A portray sitting in storage at a provincial museum in northern France was lately reattributed to Lavinia Fontana, one of many foremost feminine painters of the Italian Renaissance.
The portray in query, Portrait of a Gentleman, his Daughter and a Servant, depicts a father clad in a trendy black go well with with a pleated collar. He’s proven sitting in an armchair subsequent to his equally dressed daughter, who’s giving him a handful of flowers; simply behind them is a maid inserting a basket of fruit.
The work has been held by the Musée de la Chartreuse in Douai since 1857, however was solely reexamined lately. Florentine and Roman artwork specialist Philippe Costamagna noticed the portray in storage and insisted, as he stated to Agence France-Presse, “it’s an Italian portray, Bolognese in spirit from A to Z. Every part is harking back to it: the little lady with the little flowers, the strokes on the collar and on the sleeve.”

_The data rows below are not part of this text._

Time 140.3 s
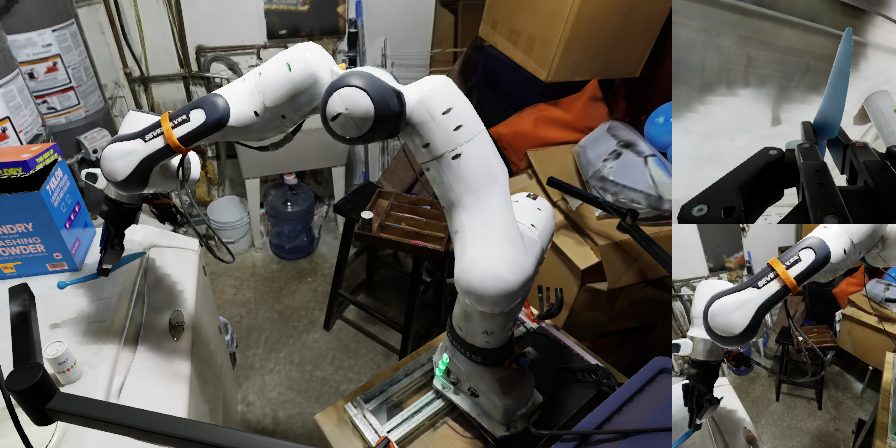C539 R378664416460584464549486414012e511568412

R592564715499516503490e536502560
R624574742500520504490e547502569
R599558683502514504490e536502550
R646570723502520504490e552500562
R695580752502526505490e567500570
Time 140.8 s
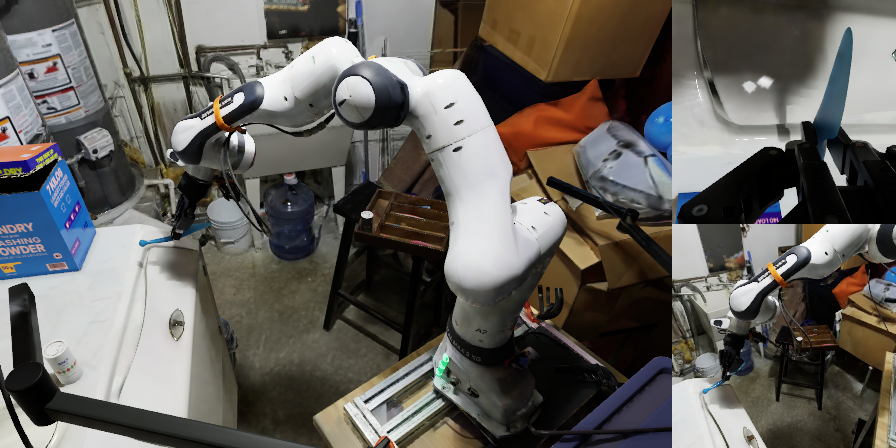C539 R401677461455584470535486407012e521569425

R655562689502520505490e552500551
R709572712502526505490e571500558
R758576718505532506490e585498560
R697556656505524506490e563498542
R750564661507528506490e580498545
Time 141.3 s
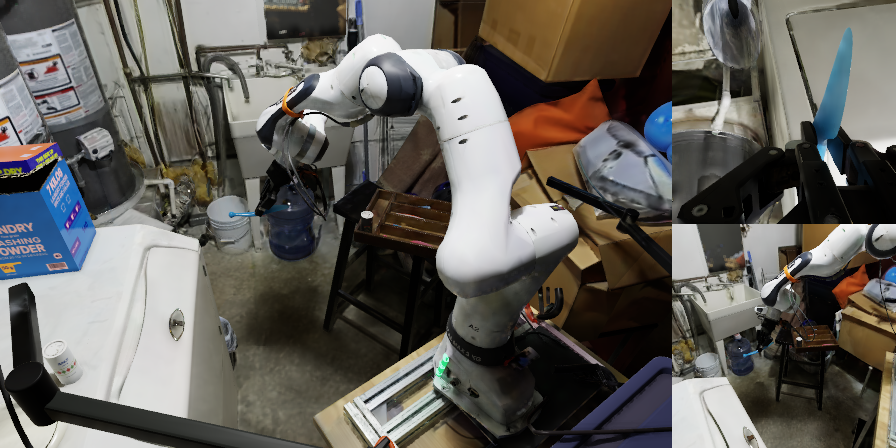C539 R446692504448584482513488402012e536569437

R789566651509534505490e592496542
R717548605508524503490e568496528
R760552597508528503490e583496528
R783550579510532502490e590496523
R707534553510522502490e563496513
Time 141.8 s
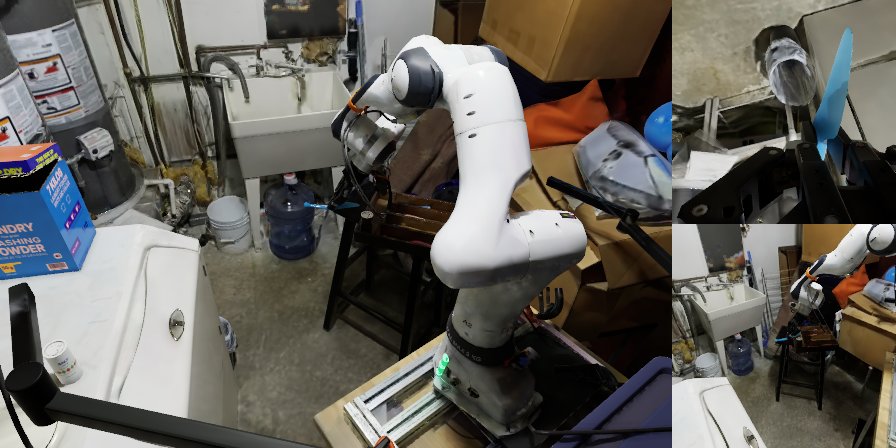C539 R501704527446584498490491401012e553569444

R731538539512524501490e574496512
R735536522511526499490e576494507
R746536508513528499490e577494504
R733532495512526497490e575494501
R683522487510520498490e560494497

The piece was beforehand attributed to the Flemish Renaissance painter Pieter Pourbus (1523–84), however upon additional examine, the work was reattributed to Lavinia Fontana.
“The portray is in wonderful situation; it hasn’t been badly restored previously, so it hasn’t been distorted. The restoration will improve it,” Costamagna added.
Fontana was a trailblazer. She is assumed to have been one of many first girls to professionally paint within the West. Born in Bologna in 1552, she educated below her father Prospero and died in Rome in 1614. She paved the best way for girls artists who got here after her, just like the Baroque painter Artemisia Gentileschi (1593–1653).